Human-AI Alignment of Multimodal Large Language Models with Speech-Language Pathologists in Parent-Child Interactions

from arxiv, This is an earlier version of the work released in May 2025. The version accepted at CHI 2026 is available as a separate preprint at arXiv:2511.04366

Joint attention is a critical marker of early social-communicative development, yet remains difficult for caregivers to assess without expert guidance. In this work, we explore how multimodal large language models (MLLMs) can be aligned with the reasoning processes of speech-language pathologists (SLPs) to support the interpretation of everyday parent-child interactions. We conducted in-depth interviews and video annotation studies with three experienced SLPs to uncover how they evaluate joint attention based on three core behavioural cues: gaze, action, and vocalisation. Using these insights, we developed a two-stage MLLM-based system that first extracts fine-grained behavioural descriptions from video segments and then judge joint attention quality using expert-aligned prompts. Our evaluation across 26 parent-child interaction videos shows that MLLMs can achieve up to 85% accuracy in perceptual cue extraction and over 75% average precision in simulating expert judgement. We further propose design guidelines for building MLLM-based behaviour observation-judgement systems that align with SLPs, emphasising the structuring of behavioural cues, the construction of exemplar libraries grounded in expert annotations, and the need to personalise system responses based on developmental stage and neurotypical or atypical presentation. This work provides structured behavioural cues derived from SLP expertise, demonstrates the feasibility of aligning SLPs observation and judgement using MLLMs, and offers practical design guidelines for building aligned systems to support parent-child interaction analysis.

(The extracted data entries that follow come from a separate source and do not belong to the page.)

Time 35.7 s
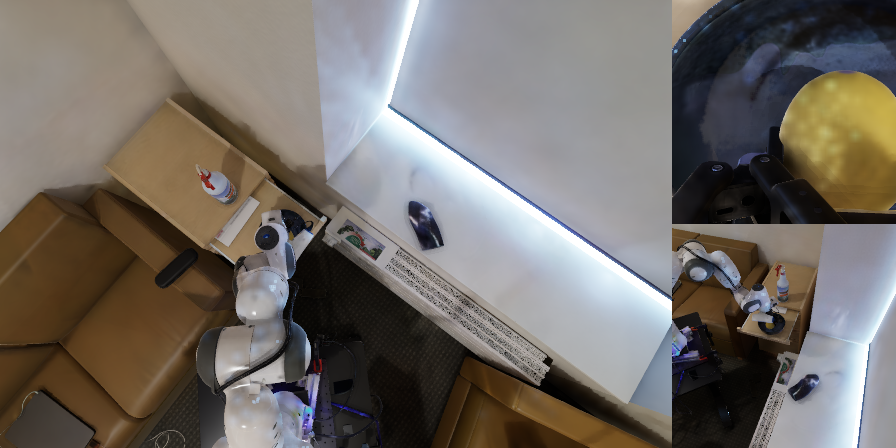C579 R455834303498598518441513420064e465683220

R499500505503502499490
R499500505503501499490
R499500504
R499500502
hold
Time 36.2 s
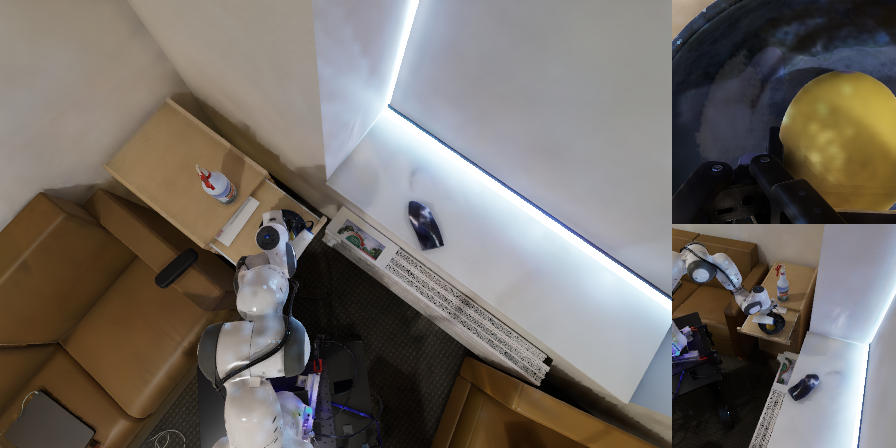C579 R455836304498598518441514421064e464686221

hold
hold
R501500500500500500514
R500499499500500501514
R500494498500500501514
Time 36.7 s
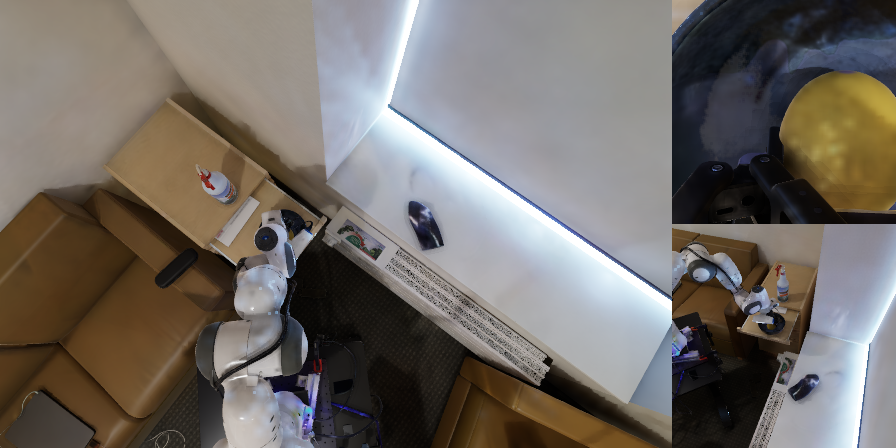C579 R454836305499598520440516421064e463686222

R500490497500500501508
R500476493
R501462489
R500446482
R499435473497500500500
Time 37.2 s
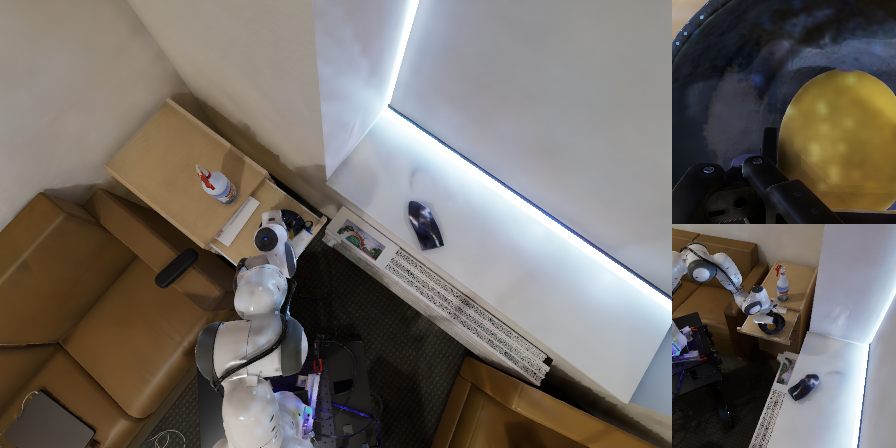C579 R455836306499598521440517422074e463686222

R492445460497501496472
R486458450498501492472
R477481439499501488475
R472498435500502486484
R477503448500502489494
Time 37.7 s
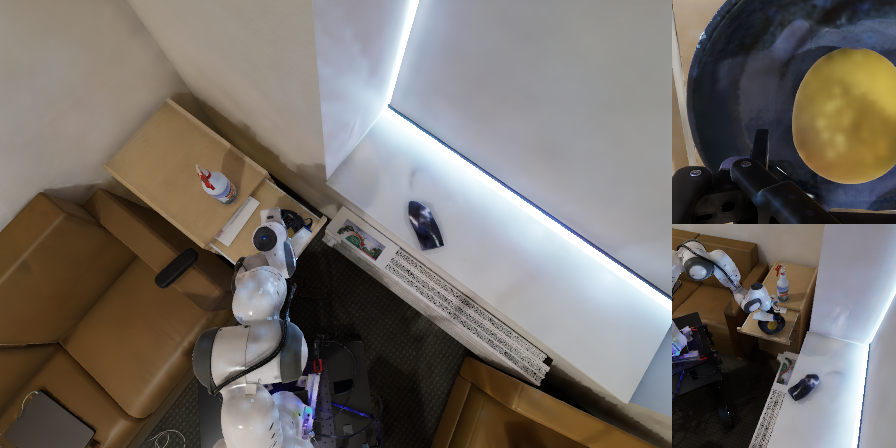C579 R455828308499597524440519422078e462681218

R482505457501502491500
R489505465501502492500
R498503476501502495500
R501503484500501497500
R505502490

翻译：共同注意是早期社会沟通发展的关键指标，但若无专家指导，照护者仍难以对其进行评估。本研究探讨了如何将多模态大语言模型与言语病理学专家的推理过程对齐，以支持对日常亲子互动的解读。我们通过对三位经验丰富的言语病理学专家进行深度访谈和视频标注研究，揭示了他们如何依据注视、动作和发声这三个核心行为线索来评估共同注意。基于这些洞见，我们开发了一个两阶段的多模态大语言模型系统：首先从视频片段中提取细粒度的行为描述，然后使用与专家对齐的提示词来评判共同注意的质量。在26段亲子互动视频上的评估表明，多模态大语言模型在感知线索提取方面可达85%的准确率，在模拟专家判断方面平均精度超过75%。我们进一步提出了构建与言语病理学专家对齐的多模态大语言模型行为观察-评判系统的设计指南，强调行为线索的结构化、基于专家标注构建范例库的必要性，以及根据发展阶段和神经典型或非典型表现来个性化系统回应的需求。本研究提供了源自言语病理学专家知识的结构化行为线索，论证了使用多模态大语言模型对齐专家观察与判断的可行性，并为构建支持亲子互动分析的对齐系统提供了实用的设计指导。